Verifying That the FIP Snooping Mode Is Correct on FCoE Transit Switches TS1 and TS2
Purpose
Verify that the FIP snooping mode is correct on the FCoE VLAN. FIP snooping is enabled only on the FCoE access interfaces, so it is enabled only on FCoE Transit Switches TS1 and TS2. FIP snooping is not enabled on MC-LAG Switches S1 and S2 because FIP snooping is done at the Transit Switch TS1 and TS2 FCoE access ports.
Action
List the FIP snooping configuration on FCoE Transit Switches TS1 and TS2 using the operational mode command show fip snooping brief:
user@switch> show fip snooping briefVLAN: fcoe_vlan, Mode: VN2VN Snooping FC-MAP: 0e:fd:00 …
The output has been truncated to show only the relevant information.
Meaning
The show fip snooping brief command lists FIP snooping information, including the FIP snooping VLAN and the FIP snooping mode. The command output shows that:
The VLAN on which FIP snooping is enabled is fcoe_vlan
The FIP snooping mode is VN2VN_Port FIP snooping (VN2VN Snooping)

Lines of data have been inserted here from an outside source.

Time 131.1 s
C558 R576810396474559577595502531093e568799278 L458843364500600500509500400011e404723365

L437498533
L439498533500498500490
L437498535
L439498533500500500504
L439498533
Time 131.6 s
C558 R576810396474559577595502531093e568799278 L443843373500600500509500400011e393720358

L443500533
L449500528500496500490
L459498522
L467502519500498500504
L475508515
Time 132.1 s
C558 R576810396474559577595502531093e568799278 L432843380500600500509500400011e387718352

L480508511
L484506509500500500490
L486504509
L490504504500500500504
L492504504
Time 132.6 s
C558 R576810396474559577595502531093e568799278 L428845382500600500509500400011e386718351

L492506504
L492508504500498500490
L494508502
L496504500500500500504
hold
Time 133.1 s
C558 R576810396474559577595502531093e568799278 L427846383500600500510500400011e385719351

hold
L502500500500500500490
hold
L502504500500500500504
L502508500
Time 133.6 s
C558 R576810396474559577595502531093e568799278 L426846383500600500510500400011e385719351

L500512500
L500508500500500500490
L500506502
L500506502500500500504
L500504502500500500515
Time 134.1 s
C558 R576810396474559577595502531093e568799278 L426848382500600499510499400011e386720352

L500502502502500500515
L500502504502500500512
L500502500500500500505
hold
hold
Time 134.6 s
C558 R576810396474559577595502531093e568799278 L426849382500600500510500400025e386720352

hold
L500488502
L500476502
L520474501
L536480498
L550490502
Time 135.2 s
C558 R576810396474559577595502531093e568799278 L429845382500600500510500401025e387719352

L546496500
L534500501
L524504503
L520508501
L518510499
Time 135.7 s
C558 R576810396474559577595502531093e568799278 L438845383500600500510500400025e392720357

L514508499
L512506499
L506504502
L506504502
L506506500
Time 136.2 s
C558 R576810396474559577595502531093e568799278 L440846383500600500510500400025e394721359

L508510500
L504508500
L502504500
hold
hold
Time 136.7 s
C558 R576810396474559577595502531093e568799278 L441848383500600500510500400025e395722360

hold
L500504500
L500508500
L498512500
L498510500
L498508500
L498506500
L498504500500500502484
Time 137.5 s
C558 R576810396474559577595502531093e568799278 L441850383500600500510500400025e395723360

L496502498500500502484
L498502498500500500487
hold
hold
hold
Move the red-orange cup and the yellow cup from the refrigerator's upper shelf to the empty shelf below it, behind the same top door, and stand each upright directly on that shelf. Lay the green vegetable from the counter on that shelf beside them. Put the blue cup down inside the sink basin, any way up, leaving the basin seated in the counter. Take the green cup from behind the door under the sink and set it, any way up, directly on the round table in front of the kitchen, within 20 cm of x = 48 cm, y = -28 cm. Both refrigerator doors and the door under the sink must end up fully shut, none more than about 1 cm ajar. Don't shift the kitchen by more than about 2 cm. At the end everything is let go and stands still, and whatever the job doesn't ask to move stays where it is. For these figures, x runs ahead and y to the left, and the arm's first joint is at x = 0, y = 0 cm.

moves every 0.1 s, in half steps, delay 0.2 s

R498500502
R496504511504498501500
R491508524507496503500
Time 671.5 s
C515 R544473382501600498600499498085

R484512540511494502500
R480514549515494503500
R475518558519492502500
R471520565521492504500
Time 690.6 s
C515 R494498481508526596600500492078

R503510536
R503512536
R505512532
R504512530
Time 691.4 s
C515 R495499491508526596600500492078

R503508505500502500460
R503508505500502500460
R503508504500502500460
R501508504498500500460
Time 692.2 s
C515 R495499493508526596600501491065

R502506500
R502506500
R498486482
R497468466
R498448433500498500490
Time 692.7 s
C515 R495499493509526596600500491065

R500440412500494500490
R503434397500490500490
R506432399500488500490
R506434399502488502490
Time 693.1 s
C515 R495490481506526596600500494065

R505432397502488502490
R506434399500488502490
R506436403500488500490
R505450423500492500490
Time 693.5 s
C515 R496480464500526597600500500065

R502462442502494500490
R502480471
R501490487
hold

Verifying That IGMP Snooping Is Disabled on the FCoE VLAN
Purpose
Verify that IGMP snooping is disabled on the FCoE VLAN on all four switches.
Action
List the IGMP snooping protocol information on each of the four switches using the show configuration protocols igmp-snooping command:
user@switch> show configuration protocols igmp-snoopingvlan fcoe_vlan {
disable;
}
Meaning
The show configuration protocols igmp-snooping command lists the IGMP snooping configuration for the VLANs configured on the switch. The command output shows that IGMP snooping is disabled on the FCoE VLAN (fcoe_vlan).